Humorkritik | April 2021
April 2021
Wenn ein kluger Kopf eine offensichtliche Eselei schreibt, dann ist es Satire; wenn es ein Esel tut, nicht.
Wyndham Lewis

Maar macht Spaß
»Das macht extrem Spaß, habe halbe Minuten gelacht und bin begeistert: so fein und smart und entspannt radikal.« Was wiederum mir längst keinen Extremspaß mehr macht, ist derlei werbendes Buchdeckelgeblöke, hier von Helene Hegemann, das sich von Nulletiketten wie »brüllend komisch« kaum unterscheidet; wie ich Michael Maars vielgelobte Stil- und Literaturkunde »Die Schlange im Wolfspelz. Das Geheimnis großer Literatur« (Rowohlt) denn auch nicht derart zum Lachen fand. Zwar können Sprach- und Stilunfälle lustig sein, aber dafür geht’s bei Maar, der schon eher (deutschsprachige) Lieblinge versammelt, nicht eklatant genug zu, und andererseits vergibt er das Gütesiegel »komisch« nicht allzu streng: So ist Botho Strauß komisch und Clemens J. Setz komisch, und Thomas Mann ist sogar der »Papst der komischen Prosa«, schon wegen »Herr und Hund«. Da würde ich glatt bellend auf die Neue Frankfurter Schule aufmerksam machen, wenn Maar, auch hierin kundig, das nicht selbst schon täte.

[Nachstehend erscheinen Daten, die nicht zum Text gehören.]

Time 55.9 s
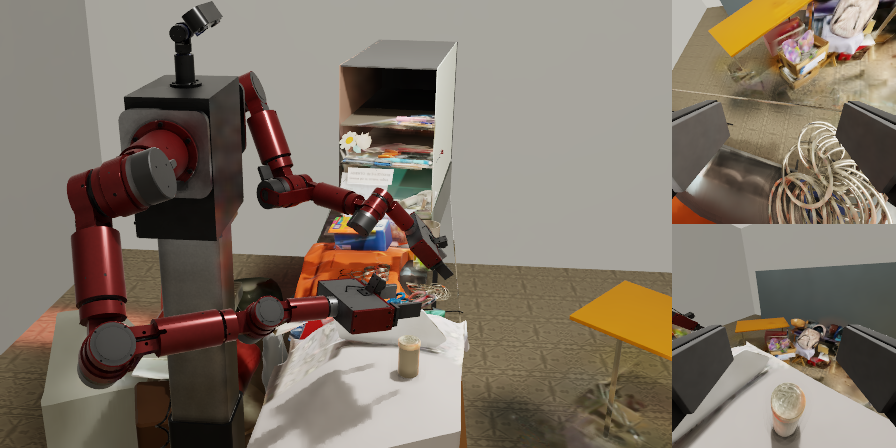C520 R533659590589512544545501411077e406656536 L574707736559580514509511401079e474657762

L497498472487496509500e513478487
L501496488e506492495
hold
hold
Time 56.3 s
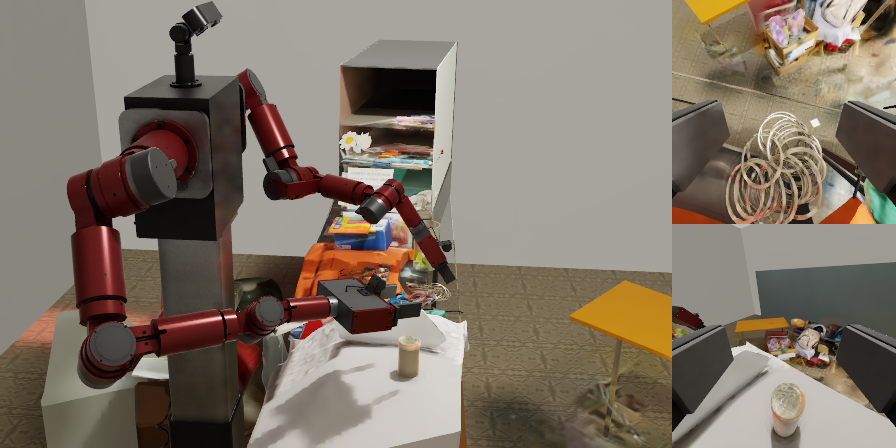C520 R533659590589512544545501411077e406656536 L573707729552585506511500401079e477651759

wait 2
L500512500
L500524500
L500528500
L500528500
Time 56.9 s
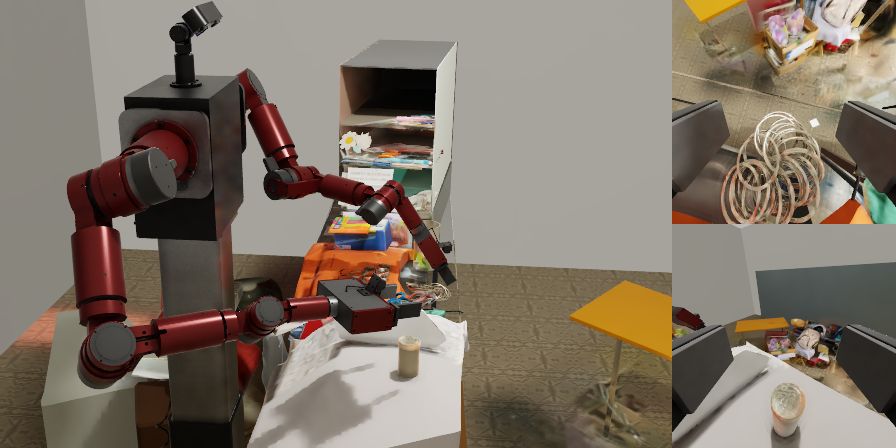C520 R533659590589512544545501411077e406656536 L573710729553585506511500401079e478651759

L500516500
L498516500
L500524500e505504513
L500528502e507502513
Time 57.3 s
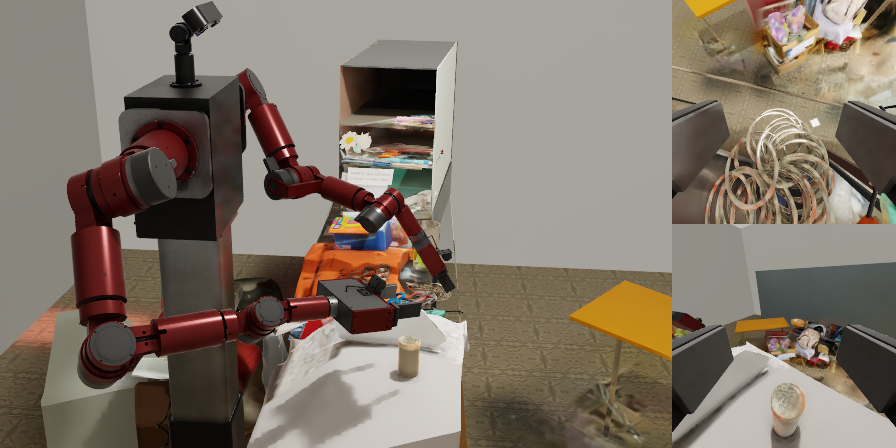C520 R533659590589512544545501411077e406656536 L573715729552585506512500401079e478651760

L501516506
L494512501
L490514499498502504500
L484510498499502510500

Überhaupt zeigt er, stupend belesen und über Blick und Ohr für Kniffe, Töne, Kitsch und Fehler verfügend, eine sozusagen herzliche Offenheit, die erst bei Stefan Zweig und Marlene Streeruwitz ihre Grenzen findet. Thomas Manns ironiepäpstliche Schwächen, zumal die Nähe zum höheren Kunstgewerbe, legt sein Bewunderer genauso freudig bloß wie die von Goethes »Wahlverwandtschaften«, weswegen ich gegen das lesbare, aufschlussreiche, wenn auch naturgemäß zu allerlei Einsprüchen einladende Opus nur zweierlei vorbringen will: das etwas dick Propädeutische (jetzt stellen wir uns einmal ganz dumm und fragen: Was ist eigentlich eine Metapher?), das bis zum törichten, heutige Bildungsbürgerbedürfnisse verratenden Literaturquiz reicht und über sich hinaus nichts mitzuteilen hat, weil es für guten Stil ja »keine Formel« gibt, »es kann sie nicht geben« (es sei denn als tautologische); und die mitunter etwas helle Freude am Subjektiven, die dann so unversehens wie »voulu« – »gewollt« ist das, was Stil nicht ist – Thomas Bernhard mit Marcel Proust vergleicht, dessen »Satzgirlanden« freilich »ganz anders aufgehängt« seien: Sie »funkeln ganz anders als die letztlich verhockten und vermufften Bösartigkeits-Sermone und Grollschwälle des menschlich ohnehin unerträglichen, wenn auch von jeher schwer gebeutelten Herrn Bernhard!« Ich bin der letzte, der den Spaß (und die Koketterie) nicht verstünde, aber ein Ekel soll Monsieur Proust ja nun gleichfalls gewesen sein, was natürlich wurscht ist, hier aber für eine Pointe sorgt, über die sich Helene Hegemann nicht halbminutenlang ausgeschüttet haben kann.
Mir ist Maar lieber, wenn sein Witz festen Boden hat (über Heinrich Mann und seine Marotte, dass er »jedes einzelne Wort in die möglichst untypische Ecke stellt«: »das liest sich dann manchmal wie von Google übersetzt«), wenn er den Finger drauflegt, aufs Gelungene wie Danebene, und sich, als Phrasenkritiker, Phrasen wie das immer gleich falsche »Wer hier nicht weint, der hat kein Herz« verkneift. Falls man das fad Brecht angekreidete »Moskauderwelsch« samt erratischer Sozialismus- und DDR-Kritik nicht mit den wirklich hübschen »Grollschwällen« verrechnen will.